The atonement is a theological term meaning the satisfaction of divine justice in Jesus’ act of obedience on the cross.
Theological liberalism is embarrassed by the concept of divine wrath against sin and has avoided a theologically robust definition of the atonement. As Christians, we must grasp the truth of the atonement to better understand the glory of our salvation.
The Bible teaches the penal substitutionary view of the atonement. Don’t be intimidated by these terms. Penal means that we are sinful, and that our sins deserve punishment. Substitutionary means that Jesus took our place when he atoned for our sins by taking the punishment we deserve.
In his excellent book, The Cross of Christ, John Stott underscored the importance of this doctrine.
All inadequate doctrines of the atonement are due to inadequate doctrines of God and humanity. If we bring God down to our level and raise ourselves to his, then of course we see no need for a radical salvation, let alone for a radical atonement to secure it. When, on the other hand, we have glimpsed the blinding glory of the holiness of God and have been so convicted of our sin by the Holy Spirit that we tremble before God and acknowledge that we are, namely “hell-deserving sinners,” then and only then does the necessity of the cross appear so obvious that we are astonished we never saw it before.Stott, Cross, 111
The biblical doctrine of the atonement reminds us of three staggering truths that are deeper than we will ever fully grasp this side of eternity.
- God is more holy than we imagine.
- We are more sinful than we think.
- Jesus loves us more deeply than we deserve.
The atonement emphasizes God’s wrath against sin. The Bible is full of divine judgment against sin. From Adam and Eve being kicked out of the Garden, to the flood, to the plagues on Egypt, to the 40 years of wilderness wanderings, to the judgments and exiles upon Israel, to the cross, and through to the judgments described in the book of Revelation, the Bible is a book that declares judgment.

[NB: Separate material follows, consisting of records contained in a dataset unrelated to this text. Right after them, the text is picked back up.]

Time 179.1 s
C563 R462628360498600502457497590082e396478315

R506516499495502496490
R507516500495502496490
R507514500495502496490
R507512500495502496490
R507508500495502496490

Why does God judge so often? Well, God is supremely holy. He is more holy than we can imagine, and his standard for humanity is absolute perfection and holiness.
The other reason the Bible describes God’s judgments so often is that we are sinful. We are more sinful than we’d like to admit. Our motivations, desires, and longings are sinful. Our actions and dreams and words and ways are sinful. We are sinful.
Our sin deserves judgment. Thus, the cross and the penal substitutionary atonement. Jesus took our place, received in his body the punishment for our sins, and satisfied God’s wrath against sin (penal substitutionary atonement). Jesus’ death on the cross shouts loudly the staggering love of God for sinners.
At the cross in holy love God through Christ paid the full penalty of our disobedience himself. He bore the judgment we deserve in order to bring us the forgiveness we do not deserve. On the cross divine mercy and justice were equally expressed and eternally reconciled. God’s holy love was ‘satisfied.‘Stott, Cross, 91.
What do we do with this glorious theological truth?
- Meditate on the holiness of God.
- Thank God for sending Jesus to take your place.
- Worship God for the depth of his love.
- Love God because he so loved you.
- Follow Christ with your life because this is the only appropriate response to the atonement.